3. The book producing system according to claim 1, further comprising:

a book-template-selecting module for receiving a selection from a user to provide at least one book template, the book-producing module producing the book by utilizing the book template.

4. The book producing system according to claim 1, further comprising:

a production-guide-selecting module for receiving a command from a user to select the production guide.

5. The book producing system according to claim 1, wherein the production guide comprises an audio-analyzing algorithm by which audio data in the video data are analyzed, the text-extracting module extracts the audio data to obtain the text part according to the audio-analyzing algorithm, and the illustration-extracting module extracts image data from the video data corresponding to the audio data as the illustration part.

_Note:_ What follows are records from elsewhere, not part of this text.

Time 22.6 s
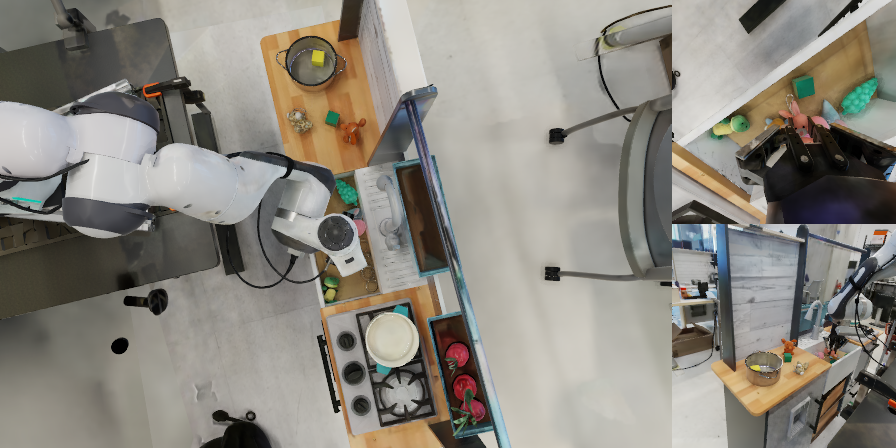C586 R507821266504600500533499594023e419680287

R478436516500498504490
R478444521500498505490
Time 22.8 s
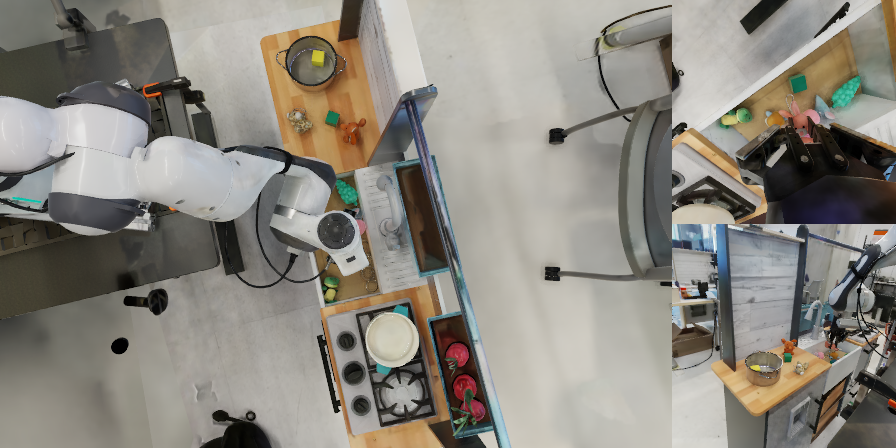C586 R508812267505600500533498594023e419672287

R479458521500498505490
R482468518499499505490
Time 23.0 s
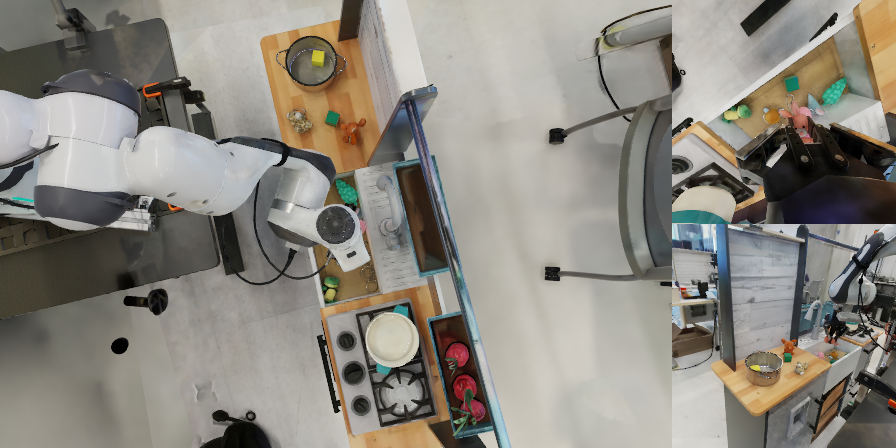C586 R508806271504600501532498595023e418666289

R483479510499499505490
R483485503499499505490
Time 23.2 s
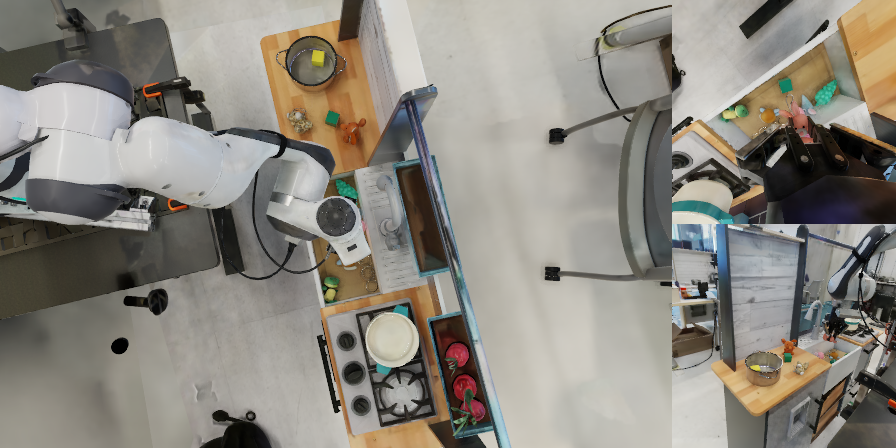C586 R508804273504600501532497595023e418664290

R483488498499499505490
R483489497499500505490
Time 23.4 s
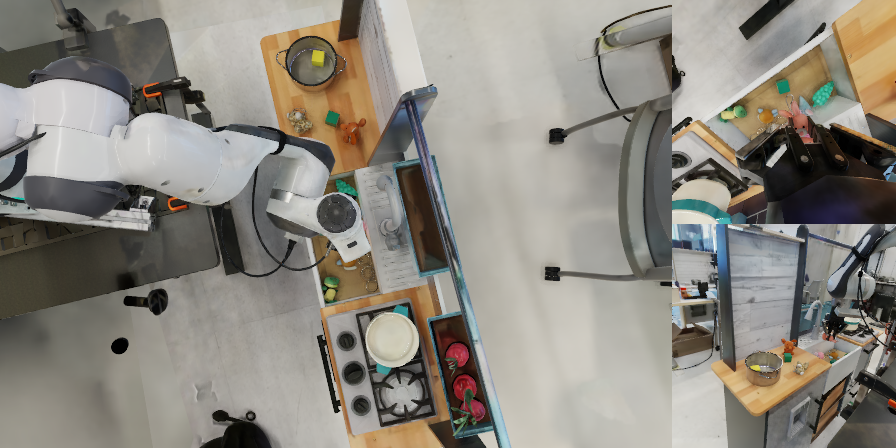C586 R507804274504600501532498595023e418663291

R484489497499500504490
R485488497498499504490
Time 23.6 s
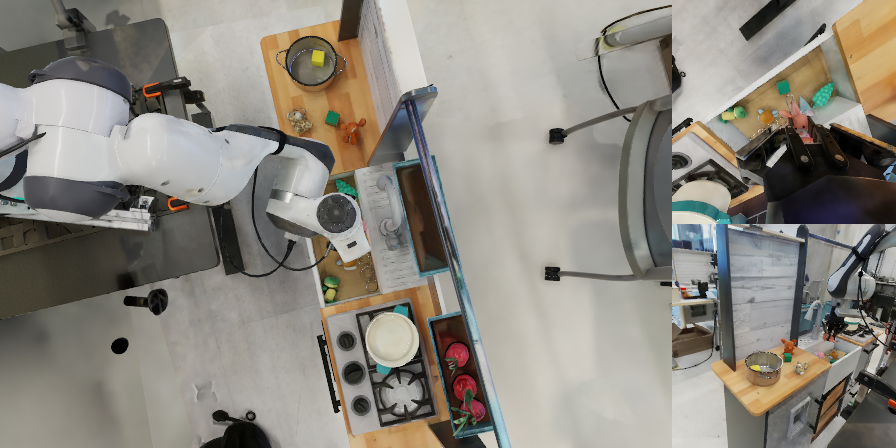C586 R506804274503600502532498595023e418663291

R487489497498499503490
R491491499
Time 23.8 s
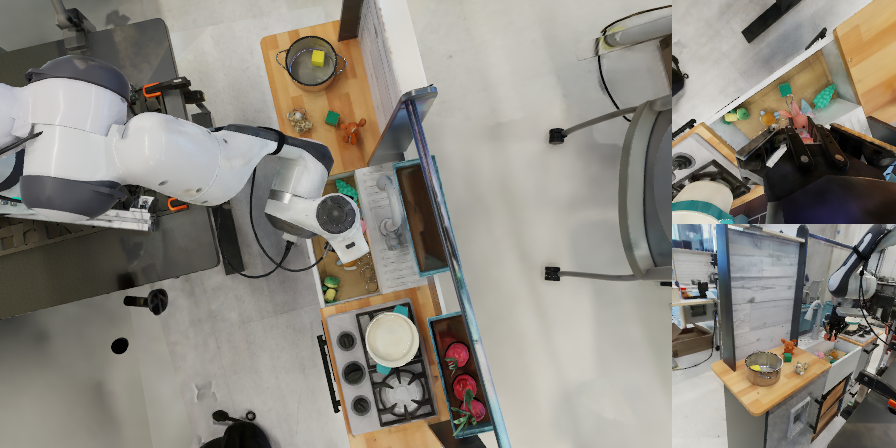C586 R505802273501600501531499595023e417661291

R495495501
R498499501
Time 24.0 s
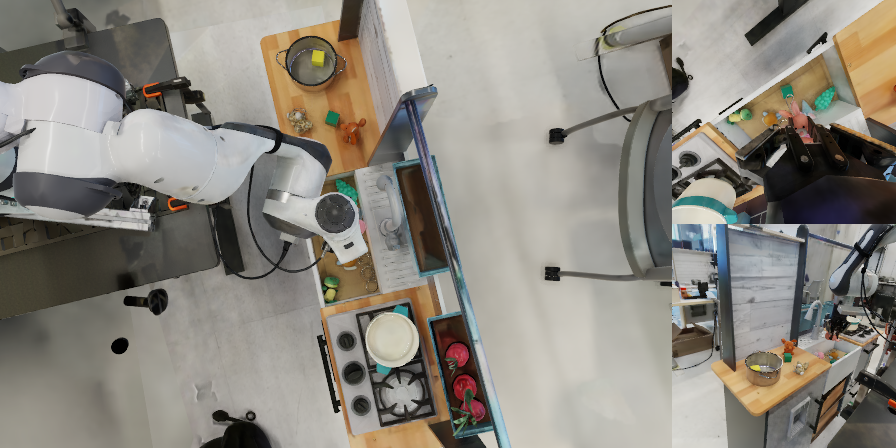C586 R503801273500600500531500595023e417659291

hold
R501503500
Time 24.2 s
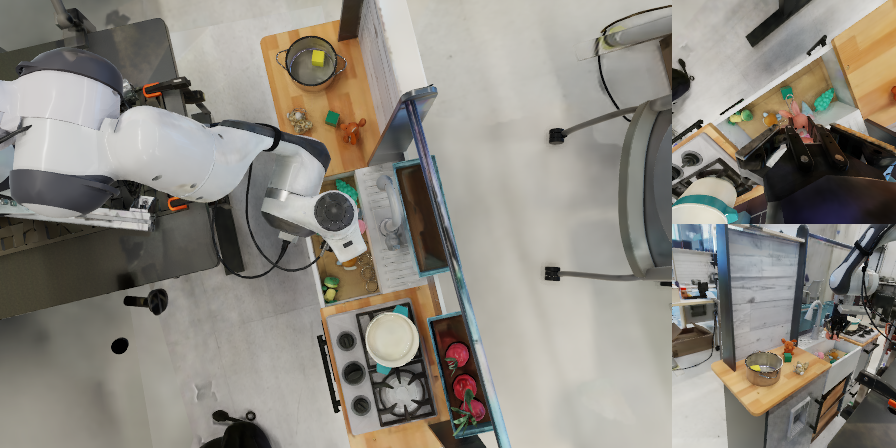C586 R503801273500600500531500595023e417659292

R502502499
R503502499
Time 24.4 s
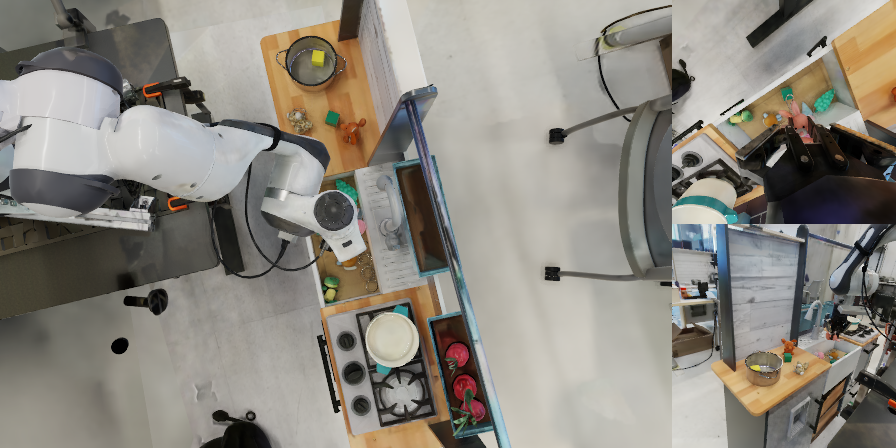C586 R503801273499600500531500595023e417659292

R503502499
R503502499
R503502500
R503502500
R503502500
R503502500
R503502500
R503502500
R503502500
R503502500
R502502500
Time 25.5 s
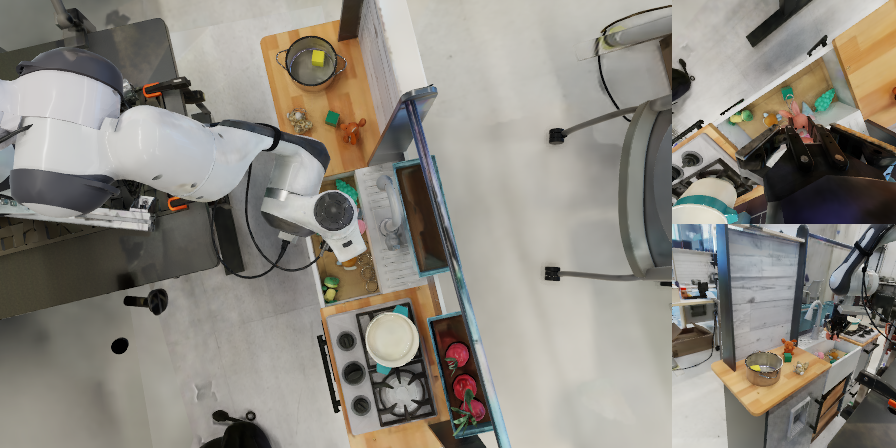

6. The book producing system according to claim 1, wherein the production guide comprises a caption-analyzing algorithm by which caption data in the video data are analyzed, the text-extracting module extracts the caption data to obtain the text part according to the caption-analyzing algorithm, and the illustration-extracting module extracts image data from the video data corresponding to the caption data as the illustration part.

7. The book producing system according to claim 1, wherein the production guide comprises an image-analyzing algorithm by which image data in the video data are analyzed according to an image sample, the illustration-extracting module extracts the image data to obtain the illustration part according to the image-analyzing algorithm, and the text-extracting module extracts the text part from the video data corresponding to the image data.

8. The book producing system according to claim 1, wherein the production guide comprises an image-analyzing algorithm by which image data in the video data are analyzed according to an object, the illustration-extracting module extracts the image data to obtain the illustration part according to the image-analyzing algorithm, and the text-extracting module extracts the text part from the video data corresponding to the image data.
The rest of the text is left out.